FTP is a protocol, but people use FTP in a variety of wrong but commonly understood meanings:
FTP Server = Hard drive accessible via FTP, not the server on that machine running the protocol
FTP Program = a file-management interface that uses FTP protocol to send commands
HTTP is also a protocol, though 'web browsers' can browse other protocols, as well as offline files.
Saying that an FTP Client that contains support for S3 is a misnomer is like arguing that accessing a file from your desktop using a 'web browser' isnt correct since you arent browsing any web.
The list is aimed at demystifying the confusing terms for the layman, its not aimed at providing the most technically correct taxonomy (since that would also not communicate much to the layman)
When I use my FTP client for SFTP am I using FTP or SSH?
So, if I understand this right, you're getting really really worked up at a slightly tongue-in-cheek post that tries to explain AWS in a way that's relateable to a lot of programmers. And you're upset because the words used in this post, which is about explaining Amazon's services to people who are familiar with similar services, wouldn't be a wise choice for Amazon to actually use, since it's too familiar with their competition?
That seems silly, and kind of missing the entire point of this submission. I haven't used any of Amazon's services, so having something to translate back to things I can understand was really helpful, and I feel like I have a much better idea of what Amazon offers.

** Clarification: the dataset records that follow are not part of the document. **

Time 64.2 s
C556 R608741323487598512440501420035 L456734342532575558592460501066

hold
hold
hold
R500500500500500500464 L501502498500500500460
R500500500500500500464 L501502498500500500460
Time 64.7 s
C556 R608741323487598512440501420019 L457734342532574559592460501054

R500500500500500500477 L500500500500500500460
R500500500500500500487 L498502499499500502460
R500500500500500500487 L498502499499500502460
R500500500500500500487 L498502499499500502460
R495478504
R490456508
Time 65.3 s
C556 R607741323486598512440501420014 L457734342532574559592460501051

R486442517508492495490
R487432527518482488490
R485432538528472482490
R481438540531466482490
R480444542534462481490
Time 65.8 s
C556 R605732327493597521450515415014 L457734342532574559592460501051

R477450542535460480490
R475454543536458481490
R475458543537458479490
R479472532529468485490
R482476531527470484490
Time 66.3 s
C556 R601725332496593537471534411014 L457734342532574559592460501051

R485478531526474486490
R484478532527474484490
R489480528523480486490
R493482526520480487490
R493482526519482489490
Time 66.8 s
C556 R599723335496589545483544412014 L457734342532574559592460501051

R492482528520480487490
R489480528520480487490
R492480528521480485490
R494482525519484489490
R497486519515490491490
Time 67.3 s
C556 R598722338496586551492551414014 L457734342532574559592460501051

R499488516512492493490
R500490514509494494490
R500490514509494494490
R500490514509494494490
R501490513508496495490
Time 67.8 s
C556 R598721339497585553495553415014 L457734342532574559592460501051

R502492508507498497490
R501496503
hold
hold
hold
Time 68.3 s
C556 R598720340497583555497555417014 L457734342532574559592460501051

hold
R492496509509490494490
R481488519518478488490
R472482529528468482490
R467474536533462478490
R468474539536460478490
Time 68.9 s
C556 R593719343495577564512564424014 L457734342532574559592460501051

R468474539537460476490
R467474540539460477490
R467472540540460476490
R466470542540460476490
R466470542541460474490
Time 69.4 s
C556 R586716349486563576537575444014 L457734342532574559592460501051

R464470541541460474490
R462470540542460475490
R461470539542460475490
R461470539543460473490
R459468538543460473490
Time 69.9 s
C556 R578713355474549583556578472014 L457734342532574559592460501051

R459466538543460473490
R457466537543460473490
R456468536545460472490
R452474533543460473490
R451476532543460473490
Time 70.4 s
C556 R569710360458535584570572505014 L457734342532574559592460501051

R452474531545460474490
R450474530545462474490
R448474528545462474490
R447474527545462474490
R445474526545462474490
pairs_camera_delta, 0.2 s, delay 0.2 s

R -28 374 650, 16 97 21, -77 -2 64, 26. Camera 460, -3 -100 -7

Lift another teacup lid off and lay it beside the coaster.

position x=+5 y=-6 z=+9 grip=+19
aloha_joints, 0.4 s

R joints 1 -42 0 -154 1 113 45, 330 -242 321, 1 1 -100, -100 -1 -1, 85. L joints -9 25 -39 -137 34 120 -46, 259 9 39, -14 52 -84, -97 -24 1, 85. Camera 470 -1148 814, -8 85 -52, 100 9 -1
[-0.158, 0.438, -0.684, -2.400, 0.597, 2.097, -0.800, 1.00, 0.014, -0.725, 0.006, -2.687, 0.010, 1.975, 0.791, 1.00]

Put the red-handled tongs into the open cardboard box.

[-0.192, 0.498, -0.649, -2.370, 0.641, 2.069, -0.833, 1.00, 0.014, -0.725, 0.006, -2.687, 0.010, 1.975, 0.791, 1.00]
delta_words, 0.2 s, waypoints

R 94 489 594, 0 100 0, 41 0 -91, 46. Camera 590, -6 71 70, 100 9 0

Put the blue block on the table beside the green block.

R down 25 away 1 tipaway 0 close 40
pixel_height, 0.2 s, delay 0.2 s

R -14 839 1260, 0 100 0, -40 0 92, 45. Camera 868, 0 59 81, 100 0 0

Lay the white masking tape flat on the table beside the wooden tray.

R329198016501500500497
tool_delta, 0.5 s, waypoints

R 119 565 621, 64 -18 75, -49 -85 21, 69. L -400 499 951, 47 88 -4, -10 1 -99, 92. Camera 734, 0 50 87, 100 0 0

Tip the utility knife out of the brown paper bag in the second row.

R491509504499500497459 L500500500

Exactly what i was thinking about as i submited this. Don't read this article as a "They should rename the Services to..." and more like "This name would explain the Service in a simpler form". Thanks for reading my mind btw :)
The post claims to have "better hames" for the AWS services. Many of those names are much worse.
Take the suggested "Amazon Beginning Cut Pro" which was their suggestion for "Elastic Transcoder".
"Beginning Cut Pro" is clearly a reference to Apple's NLE, Final Cut Pro. I would suggest that there are literally zero people on the planet, who would use Amazon's video transcoding service (I imagine it's essentially a distributed ffmpeg queue.) to process video files before importing them into FCP.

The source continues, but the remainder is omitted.